En las elecciones de titulares del Tribunal Supremo Electoral (TSE), de la Corte de Constitucionalidad, del Ministerio Público y de la Contraloría General de Cuentas de la Nación (CGCN) está en juego principalmente la independencia de estas instituciones para un pleno Estado de Derecho, afirmaron los analistas y juristas guatemaltecos Jordán Rodas Andrade y Ana María Bonilla en entrevistas con Centroamérica 360.
El abogado y exprocurador de Derechos Humanos, Jordán Rodas Andrade explicó que con las elecciones de segundo grado para nombrar titulares de entidades de control en Guatemala se tiene en juego “la posibilidad de recuperar la institucionalidad y un pleno Estado de derecho” que considera se han deteriorado especialmente en los últimos años.
Rodas Andrade aseguró que con una buena elección de funcionarios se podría garantizar que los guatemaltecos tengan “una justicia independiente” que promueva procesos debidos. Aseveró que hay grupos que en este proceso de elección están conscientes “que está en riesgo perder la justicia que estaba a su merced”.
Por lo que, estima que estos sectores también saben que como se encuentra la situación “su actuación al margen de la ley queda impune, por eso son capaces de cualquier cosa para seguir cooptando las instituciones del sector justicia como lo han venido haciendo últimamente”.
“Está en juego la posibilidad de recuperar la institucionalidad y un pleno Estado de derecho, el cual, se ha venido deteriorando y socavando en los últimos años. Es que los guatemaltecos podamos tener una justicia independiente”, aseguró.
Órganos de control
Por su parte, la investigadora guatemalteca María Isabel Bonilla explicó que la principal importancia de estos procesos de elecciones de funcionarios es que los elegidos “integrarán órganos de control” que velan porque los “procesos de elección popular se lleven a cabo de forma transparente y pública; porque toda actuación se dé con respeto al marco constitucional; que exista la acción pública contra actos que violan el orden va público; que se dé un uso adecuado de los fondos públicos”.

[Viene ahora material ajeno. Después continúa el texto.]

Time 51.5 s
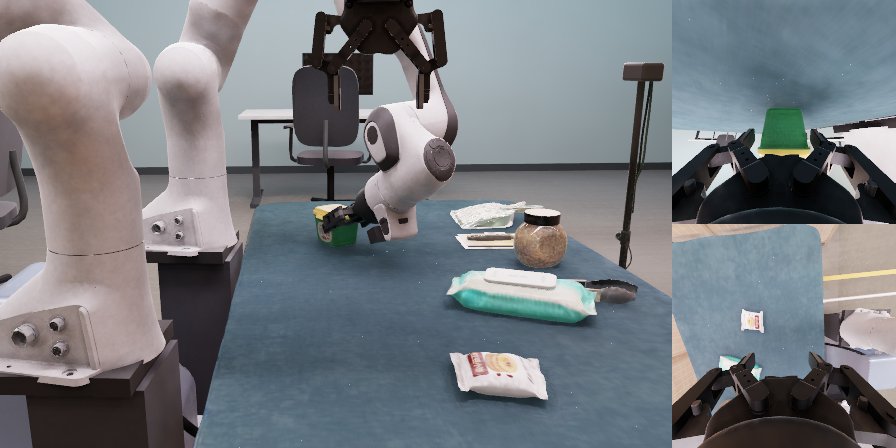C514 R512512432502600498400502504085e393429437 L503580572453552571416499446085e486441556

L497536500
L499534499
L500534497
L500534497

En el caso de la Corte de Constitucionalidad enfatizó que es importante a quienes se elijan porque “debe velar por el respeto del orden constitucional”, por lo que, es indispensable para un Estado de derecho porque debe verificar que las autoridades del sector público y privado tengan actuaciones dentro del marco constitucional.
Además, indicó que la Corte es la entidad encargada de supervisar sentencias, leyes, disposiciones administrativas, negocios jurídicos y demás para que se respeten derechos, obligaciones constitucionales, límites de poder y reglas generales de administración pública.
“Nadie está por encima de la ley y nada ni nadie por encima de la Constitución. Por ello es necesario que el mejor jurista guatemalteco llegue a esa magistratura, que esta sea independiente a los intereses de orden público o privado, para poder ejercer la función de órgano de control con total independencia”, enfatizó Bonilla.
En general, con todas las elecciones de funcionarios considera Bonilla que “está en juego el fortalecimiento, la independencia, la credibilidad, la capacidad” de las instituciones, además, que se debe asegurar que se elijan “personas idóneas que no estén comprometidas con sectores políticos, económicos, sociales, del crimen organizado”.
Pues esto garantizaría “un trabajo más eficaz y eficiente así como transparente, confiable, respetable”. Reiteró que estas entidades son básicas para “la buena gobernabilidad, la aplicación de justicia, el uso eficiente de los recursos, la atracción de inversiones, la seguridad jurídica y ciudadana”.
El Estado guatemalteco ya inició formalmente con los diferentes procesos para las elecciones de segundo grado, que muchos guatemaltecos exiliados observan con la esperanza de obtener instituciones independientes para asegurar que la justicia no sea usada como arma de persecución política.